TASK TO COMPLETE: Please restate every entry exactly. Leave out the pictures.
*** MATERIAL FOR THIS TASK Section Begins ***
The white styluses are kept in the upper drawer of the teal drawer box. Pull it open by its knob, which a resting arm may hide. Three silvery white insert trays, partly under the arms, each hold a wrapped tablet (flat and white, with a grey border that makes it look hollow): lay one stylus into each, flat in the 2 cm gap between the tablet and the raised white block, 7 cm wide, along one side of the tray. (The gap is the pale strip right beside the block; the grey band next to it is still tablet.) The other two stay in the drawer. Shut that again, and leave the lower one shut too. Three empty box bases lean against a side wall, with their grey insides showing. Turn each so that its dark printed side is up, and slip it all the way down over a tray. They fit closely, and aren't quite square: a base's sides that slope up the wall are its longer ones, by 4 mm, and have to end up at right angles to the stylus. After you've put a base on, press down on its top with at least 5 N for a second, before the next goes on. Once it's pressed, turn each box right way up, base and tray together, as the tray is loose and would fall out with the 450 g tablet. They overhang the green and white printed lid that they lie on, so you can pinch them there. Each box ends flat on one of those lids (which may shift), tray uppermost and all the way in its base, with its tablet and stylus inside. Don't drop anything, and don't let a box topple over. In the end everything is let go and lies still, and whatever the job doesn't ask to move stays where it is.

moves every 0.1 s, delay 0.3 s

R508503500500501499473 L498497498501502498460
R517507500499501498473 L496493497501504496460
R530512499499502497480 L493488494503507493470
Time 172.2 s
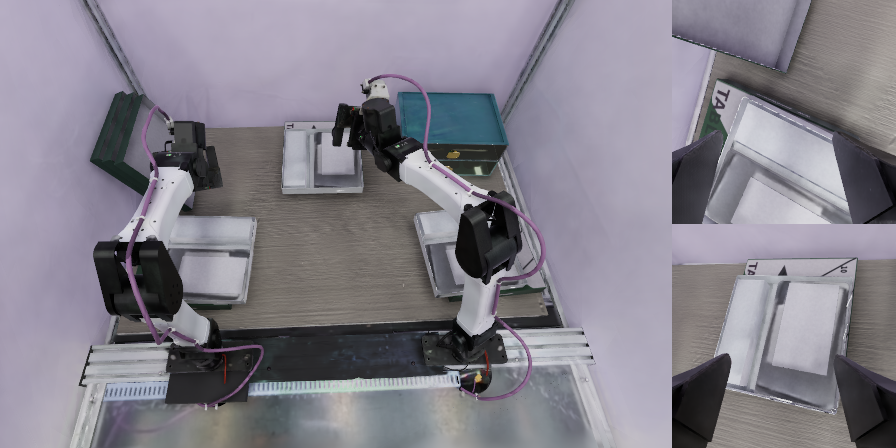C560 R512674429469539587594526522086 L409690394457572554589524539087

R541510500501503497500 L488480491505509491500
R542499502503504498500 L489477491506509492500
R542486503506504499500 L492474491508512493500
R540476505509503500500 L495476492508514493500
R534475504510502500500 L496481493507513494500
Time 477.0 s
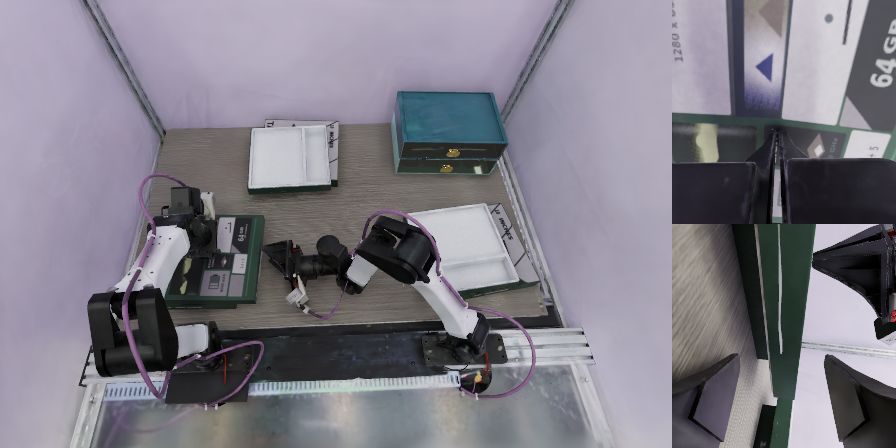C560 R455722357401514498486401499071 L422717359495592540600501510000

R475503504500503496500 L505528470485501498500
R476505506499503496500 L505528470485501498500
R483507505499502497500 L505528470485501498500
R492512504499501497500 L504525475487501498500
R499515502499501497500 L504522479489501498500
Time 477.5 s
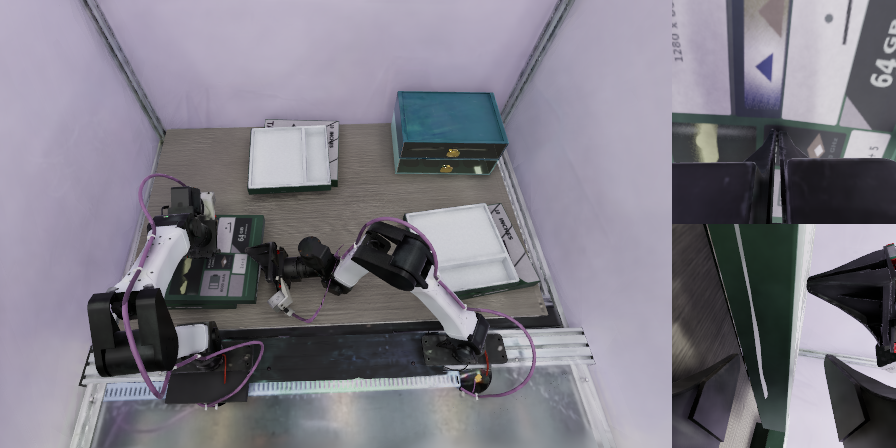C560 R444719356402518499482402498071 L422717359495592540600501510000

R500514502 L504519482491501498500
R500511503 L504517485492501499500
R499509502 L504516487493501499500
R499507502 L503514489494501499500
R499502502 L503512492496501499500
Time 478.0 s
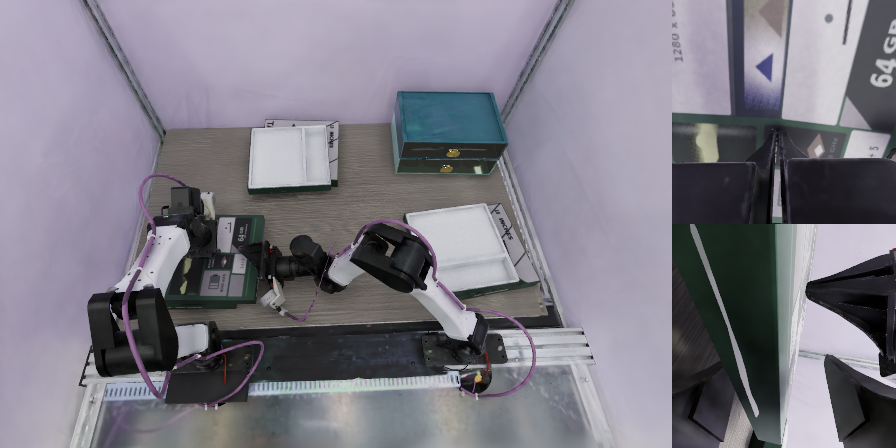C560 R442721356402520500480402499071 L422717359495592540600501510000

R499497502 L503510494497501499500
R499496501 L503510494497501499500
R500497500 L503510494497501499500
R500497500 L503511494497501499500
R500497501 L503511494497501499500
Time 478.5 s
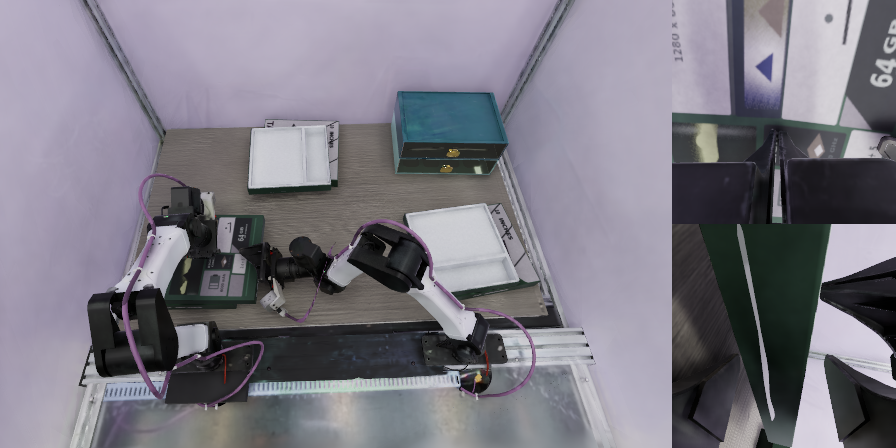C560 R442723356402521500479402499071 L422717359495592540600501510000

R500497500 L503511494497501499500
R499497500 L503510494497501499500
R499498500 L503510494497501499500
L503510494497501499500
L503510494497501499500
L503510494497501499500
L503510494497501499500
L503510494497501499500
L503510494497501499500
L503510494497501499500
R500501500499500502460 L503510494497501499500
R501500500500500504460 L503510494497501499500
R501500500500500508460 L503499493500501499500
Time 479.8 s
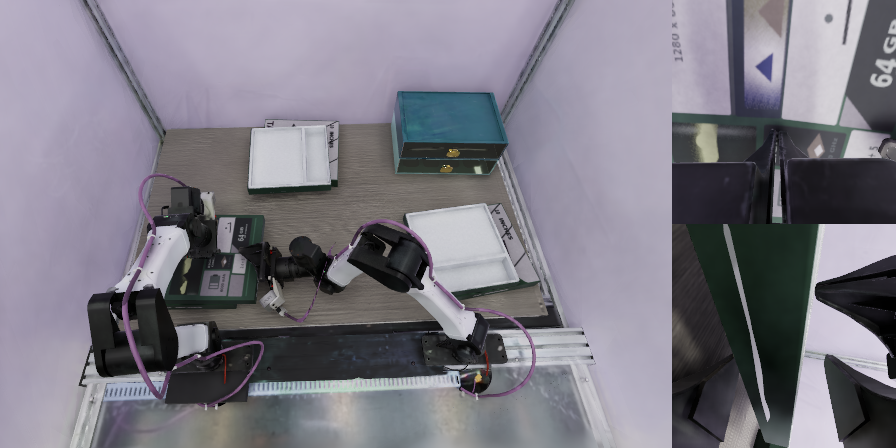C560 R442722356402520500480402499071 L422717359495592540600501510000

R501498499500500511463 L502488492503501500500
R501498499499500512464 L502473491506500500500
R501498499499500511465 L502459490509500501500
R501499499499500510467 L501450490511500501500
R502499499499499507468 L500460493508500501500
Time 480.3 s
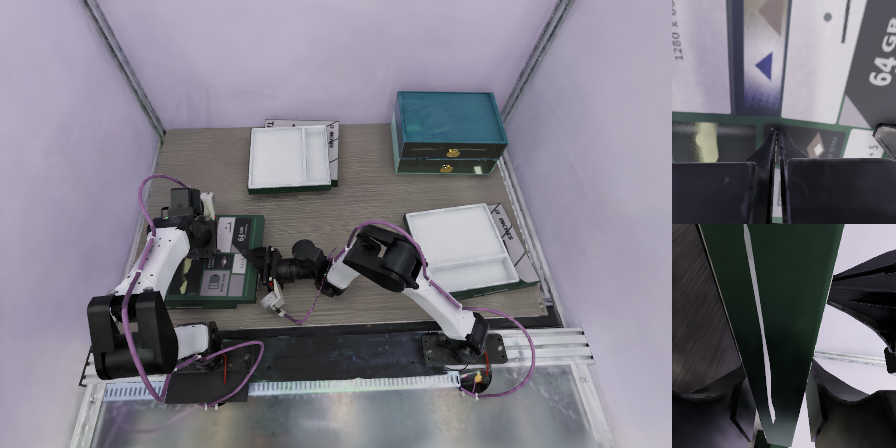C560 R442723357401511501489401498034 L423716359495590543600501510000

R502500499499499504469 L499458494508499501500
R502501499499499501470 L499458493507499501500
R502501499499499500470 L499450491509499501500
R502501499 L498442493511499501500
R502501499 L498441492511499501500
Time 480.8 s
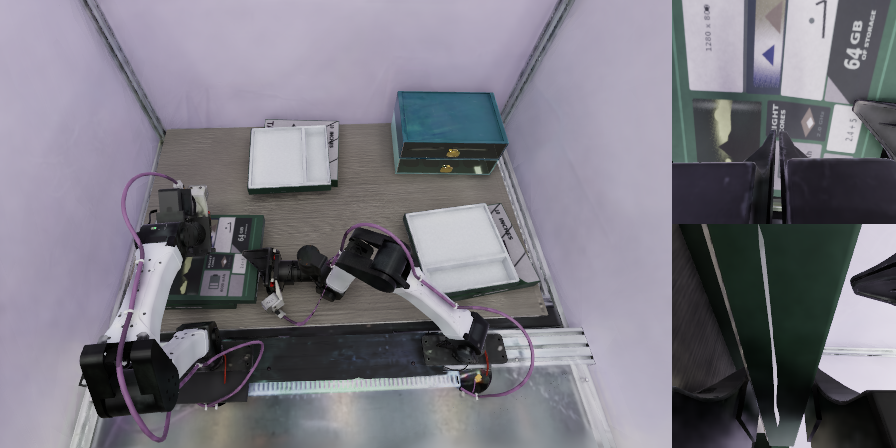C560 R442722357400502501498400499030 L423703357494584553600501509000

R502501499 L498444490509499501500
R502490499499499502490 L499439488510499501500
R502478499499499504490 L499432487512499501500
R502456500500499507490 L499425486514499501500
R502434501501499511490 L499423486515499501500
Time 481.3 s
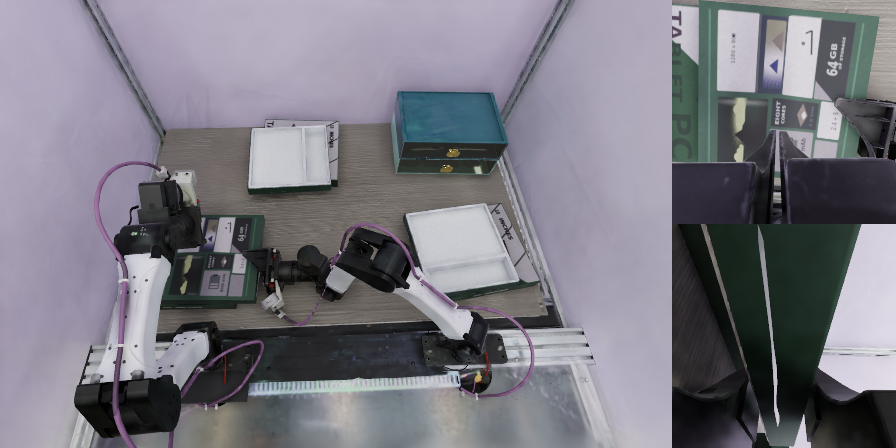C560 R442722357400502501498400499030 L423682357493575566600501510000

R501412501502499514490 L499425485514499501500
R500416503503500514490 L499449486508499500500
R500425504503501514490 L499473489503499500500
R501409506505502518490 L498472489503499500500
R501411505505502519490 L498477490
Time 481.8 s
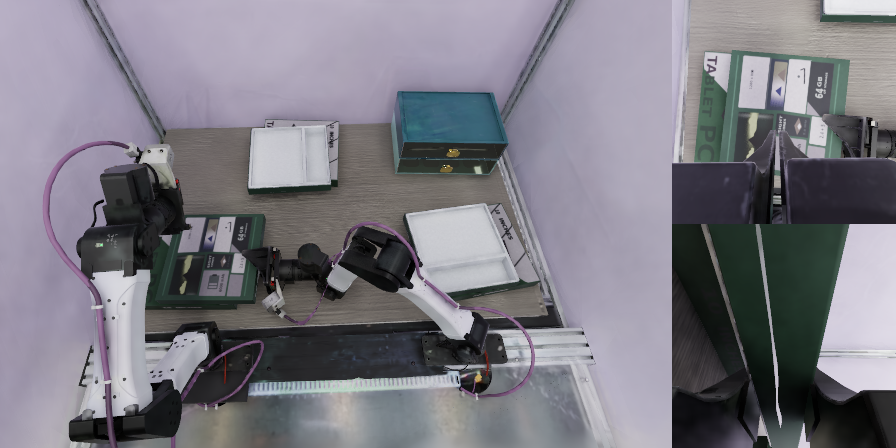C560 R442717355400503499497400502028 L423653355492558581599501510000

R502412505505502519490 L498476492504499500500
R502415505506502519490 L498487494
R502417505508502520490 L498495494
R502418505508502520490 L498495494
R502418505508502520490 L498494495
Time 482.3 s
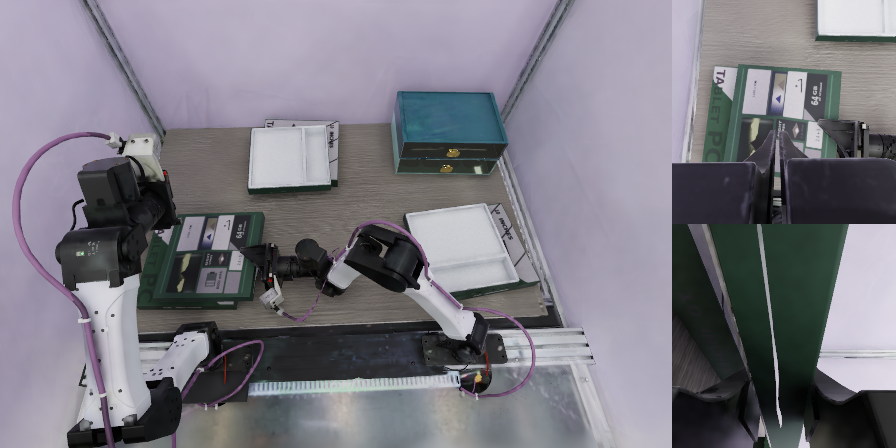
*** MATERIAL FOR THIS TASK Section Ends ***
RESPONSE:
The white styluses are kept in the upper drawer of the teal drawer box. Pull it open by its knob, which a resting arm may hide. Three silvery white insert trays, partly under the arms, each hold a wrapped tablet (flat and white, with a grey border that makes it look hollow): lay one stylus into each, flat in the 2 cm gap between the tablet and the raised white block, 7 cm wide, along one side of the tray. (The gap is the pale strip right beside the block; the grey band next to it is still tablet.) The other two stay in the drawer. Shut that again, and leave the lower one shut too. Three empty box bases lean against a side wall, with their grey insides showing. Turn each so that its dark printed side is up, and slip it all the way down over a tray. They fit closely, and aren't quite square: a base's sides that slope up the wall are its longer ones, by 4 mm, and have to end up at right angles to the stylus. After you've put a base on, press down on its top with at least 5 N for a second, before the next goes on. Once it's pressed, turn each box right way up, base and tray together, as the tray is loose and would fall out with the 450 g tablet. They overhang the green and white printed lid that they lie on, so you can pinch them there. Each box ends flat on one of those lids (which may shift), tray uppermost and all the way in its base, with its tablet and stylus inside. Don't drop anything, and don't let a box topple over. In the end everything is let go and lies still, and whatever the job doesn't ask to move stays where it is.

moves every 0.1 s, delay 0.3 s

R508503500500501499473 L498497498501502498460
R517507500499501498473 L496493497501504496460
R530512499499502497480 L493488494503507493470
Time 172.2 s
C560 R512674429469539587594526522086 L409690394457572554589524539087

R541510500501503497500 L488480491505509491500
R542499502503504498500 L489477491506509492500
R542486503506504499500 L492474491508512493500
R540476505509503500500 L495476492508514493500
R534475504510502500500 L496481493507513494500
Time 477.0 s
C560 R455722357401514498486401499071 L422717359495592540600501510000

R475503504500503496500 L505528470485501498500
R476505506499503496500 L505528470485501498500
R483507505499502497500 L505528470485501498500
R492512504499501497500 L504525475487501498500
R499515502499501497500 L504522479489501498500
Time 477.5 s
C560 R444719356402518499482402498071 L422717359495592540600501510000

R500514502 L504519482491501498500
R500511503 L504517485492501499500
R499509502 L504516487493501499500
R499507502 L503514489494501499500
R499502502 L503512492496501499500
Time 478.0 s
C560 R442721356402520500480402499071 L422717359495592540600501510000

R499497502 L503510494497501499500
R499496501 L503510494497501499500
R500497500 L503510494497501499500
R500497500 L503511494497501499500
R500497501 L503511494497501499500
Time 478.5 s
C560 R442723356402521500479402499071 L422717359495592540600501510000

R500497500 L503511494497501499500
R499497500 L503510494497501499500
R499498500 L503510494497501499500
L503510494497501499500
L503510494497501499500
L503510494497501499500
L503510494497501499500
L503510494497501499500
L503510494497501499500
L503510494497501499500
R500501500499500502460 L503510494497501499500
R501500500500500504460 L503510494497501499500
R501500500500500508460 L503499493500501499500
Time 479.8 s
C560 R442722356402520500480402499071 L422717359495592540600501510000

R501498499500500511463 L502488492503501500500
R501498499499500512464 L502473491506500500500
R501498499499500511465 L502459490509500501500
R501499499499500510467 L501450490511500501500
R502499499499499507468 L500460493508500501500
Time 480.3 s
C560 R442723357401511501489401498034 L423716359495590543600501510000

R502500499499499504469 L499458494508499501500
R502501499499499501470 L499458493507499501500
R502501499499499500470 L499450491509499501500
R502501499 L498442493511499501500
R502501499 L498441492511499501500
Time 480.8 s
C560 R442722357400502501498400499030 L423703357494584553600501509000

R502501499 L498444490509499501500
R502490499499499502490 L499439488510499501500
R502478499499499504490 L499432487512499501500
R502456500500499507490 L499425486514499501500
R502434501501499511490 L499423486515499501500
Time 481.3 s
C560 R442722357400502501498400499030 L423682357493575566600501510000

R501412501502499514490 L499425485514499501500
R500416503503500514490 L499449486508499500500
R500425504503501514490 L499473489503499500500
R501409506505502518490 L498472489503499500500
R501411505505502519490 L498477490
Time 481.8 s
C560 R442717355400503499497400502028 L423653355492558581599501510000

R502412505505502519490 L498476492504499500500
R502415505506502519490 L498487494
R502417505508502520490 L498495494
R502418505508502520490 L498495494
R502418505508502520490 L498494495
Time 482.3 s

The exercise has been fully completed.